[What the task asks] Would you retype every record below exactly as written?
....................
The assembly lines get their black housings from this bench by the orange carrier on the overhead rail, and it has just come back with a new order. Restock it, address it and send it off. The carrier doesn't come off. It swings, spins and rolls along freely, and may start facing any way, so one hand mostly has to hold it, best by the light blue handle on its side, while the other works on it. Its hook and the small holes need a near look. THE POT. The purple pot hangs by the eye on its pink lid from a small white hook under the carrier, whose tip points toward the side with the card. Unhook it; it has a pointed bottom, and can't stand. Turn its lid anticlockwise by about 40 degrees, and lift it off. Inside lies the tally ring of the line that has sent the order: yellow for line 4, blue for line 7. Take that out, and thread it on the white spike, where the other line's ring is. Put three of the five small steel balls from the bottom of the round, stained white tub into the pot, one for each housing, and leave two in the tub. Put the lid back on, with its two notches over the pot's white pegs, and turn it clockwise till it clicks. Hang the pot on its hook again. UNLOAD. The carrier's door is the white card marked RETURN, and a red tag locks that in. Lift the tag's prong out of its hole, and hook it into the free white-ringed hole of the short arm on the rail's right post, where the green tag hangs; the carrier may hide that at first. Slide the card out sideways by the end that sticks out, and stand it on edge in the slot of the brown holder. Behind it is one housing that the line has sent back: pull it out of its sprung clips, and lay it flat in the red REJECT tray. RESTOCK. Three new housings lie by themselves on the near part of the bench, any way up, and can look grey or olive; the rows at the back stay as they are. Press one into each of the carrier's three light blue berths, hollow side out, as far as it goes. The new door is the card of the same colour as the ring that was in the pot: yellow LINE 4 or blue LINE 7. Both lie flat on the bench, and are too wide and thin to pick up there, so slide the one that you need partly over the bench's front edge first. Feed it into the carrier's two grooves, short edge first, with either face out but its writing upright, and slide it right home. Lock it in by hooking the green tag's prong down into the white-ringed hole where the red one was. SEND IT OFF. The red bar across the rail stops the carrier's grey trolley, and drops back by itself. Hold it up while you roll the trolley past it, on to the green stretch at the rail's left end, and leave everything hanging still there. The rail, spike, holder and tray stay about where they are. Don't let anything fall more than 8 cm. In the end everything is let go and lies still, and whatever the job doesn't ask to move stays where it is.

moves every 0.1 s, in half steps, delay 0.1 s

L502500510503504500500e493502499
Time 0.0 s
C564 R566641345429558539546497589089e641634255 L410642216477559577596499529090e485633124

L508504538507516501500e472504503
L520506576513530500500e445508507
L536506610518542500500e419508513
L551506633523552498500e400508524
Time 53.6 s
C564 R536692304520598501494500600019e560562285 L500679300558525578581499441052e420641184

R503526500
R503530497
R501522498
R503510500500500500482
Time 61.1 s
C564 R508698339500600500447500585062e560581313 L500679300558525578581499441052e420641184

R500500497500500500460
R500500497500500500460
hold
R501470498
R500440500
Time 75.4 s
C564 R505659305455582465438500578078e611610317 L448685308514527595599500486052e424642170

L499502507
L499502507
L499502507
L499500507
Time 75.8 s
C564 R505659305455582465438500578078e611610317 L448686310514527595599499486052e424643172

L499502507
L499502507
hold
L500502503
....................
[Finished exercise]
The assembly lines get their black housings from this bench by the orange carrier on the overhead rail, and it has just come back with a new order. Restock it, address it and send it off. The carrier doesn't come off. It swings, spins and rolls along freely, and may start facing any way, so one hand mostly has to hold it, best by the light blue handle on its side, while the other works on it. Its hook and the small holes need a near look. THE POT. The purple pot hangs by the eye on its pink lid from a small white hook under the carrier, whose tip points toward the side with the card. Unhook it; it has a pointed bottom, and can't stand. Turn its lid anticlockwise by about 40 degrees, and lift it off. Inside lies the tally ring of the line that has sent the order: yellow for line 4, blue for line 7. Take that out, and thread it on the white spike, where the other line's ring is. Put three of the five small steel balls from the bottom of the round, stained white tub into the pot, one for each housing, and leave two in the tub. Put the lid back on, with its two notches over the pot's white pegs, and turn it clockwise till it clicks. Hang the pot on its hook again. UNLOAD. The carrier's door is the white card marked RETURN, and a red tag locks that in. Lift the tag's prong out of its hole, and hook it into the free white-ringed hole of the short arm on the rail's right post, where the green tag hangs; the carrier may hide that at first. Slide the card out sideways by the end that sticks out, and stand it on edge in the slot of the brown holder. Behind it is one housing that the line has sent back: pull it out of its sprung clips, and lay it flat in the red REJECT tray. RESTOCK. Three new housings lie by themselves on the near part of the bench, any way up, and can look grey or olive; the rows at the back stay as they are. Press one into each of the carrier's three light blue berths, hollow side out, as far as it goes. The new door is the card of the same colour as the ring that was in the pot: yellow LINE 4 or blue LINE 7. Both lie flat on the bench, and are too wide and thin to pick up there, so slide the one that you need partly over the bench's front edge first. Feed it into the carrier's two grooves, short edge first, with either face out but its writing upright, and slide it right home. Lock it in by hooking the green tag's prong down into the white-ringed hole where the red one was. SEND IT OFF. The red bar across the rail stops the carrier's grey trolley, and drops back by itself. Hold it up while you roll the trolley past it, on to the green stretch at the rail's left end, and leave everything hanging still there. The rail, spike, holder and tray stay about where they are. Don't let anything fall more than 8 cm. In the end everything is let go and lies still, and whatever the job doesn't ask to move stays where it is.

moves every 0.1 s, in half steps, delay 0.1 s

L502500510503504500500e493502499
Time 0.0 s
C564 R566641345429558539546497589089e641634255 L410642216477559577596499529090e485633124

L508504538507516501500e472504503
L520506576513530500500e445508507
L536506610518542500500e419508513
L551506633523552498500e400508524
Time 53.6 s
C564 R536692304520598501494500600019e560562285 L500679300558525578581499441052e420641184

R503526500
R503530497
R501522498
R503510500500500500482
Time 61.1 s
C564 R508698339500600500447500585062e560581313 L500679300558525578581499441052e420641184

R500500497500500500460
R500500497500500500460
hold
R501470498
R500440500
Time 75.4 s
C564 R505659305455582465438500578078e611610317 L448685308514527595599500486052e424642170

L499502507
L499502507
L499502507
L499500507
Time 75.8 s
C564 R505659305455582465438500578078e611610317 L448686310514527595599499486052e424643172

L499502507
L499502507
hold
L500502503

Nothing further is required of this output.